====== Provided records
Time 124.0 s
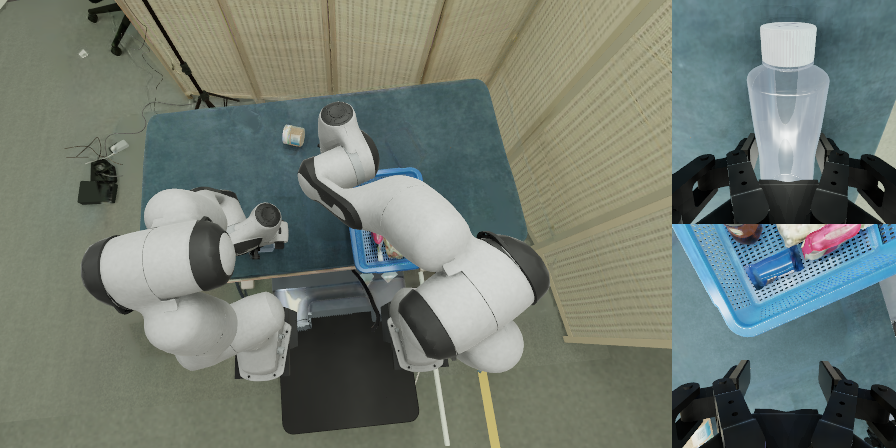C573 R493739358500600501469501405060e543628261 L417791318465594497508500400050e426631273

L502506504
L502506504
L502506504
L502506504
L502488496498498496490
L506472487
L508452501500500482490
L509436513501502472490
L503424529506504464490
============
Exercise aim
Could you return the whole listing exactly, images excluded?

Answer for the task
Time 124.0 s
C573 R493739358500600501469501405060e543628261 L417791318465594497508500400050e426631273

L502506504
L502506504
L502506504
L502506504
L502488496498498496490
L506472487
L508452501500500482490
L509436513501502472490
L503424529506504464490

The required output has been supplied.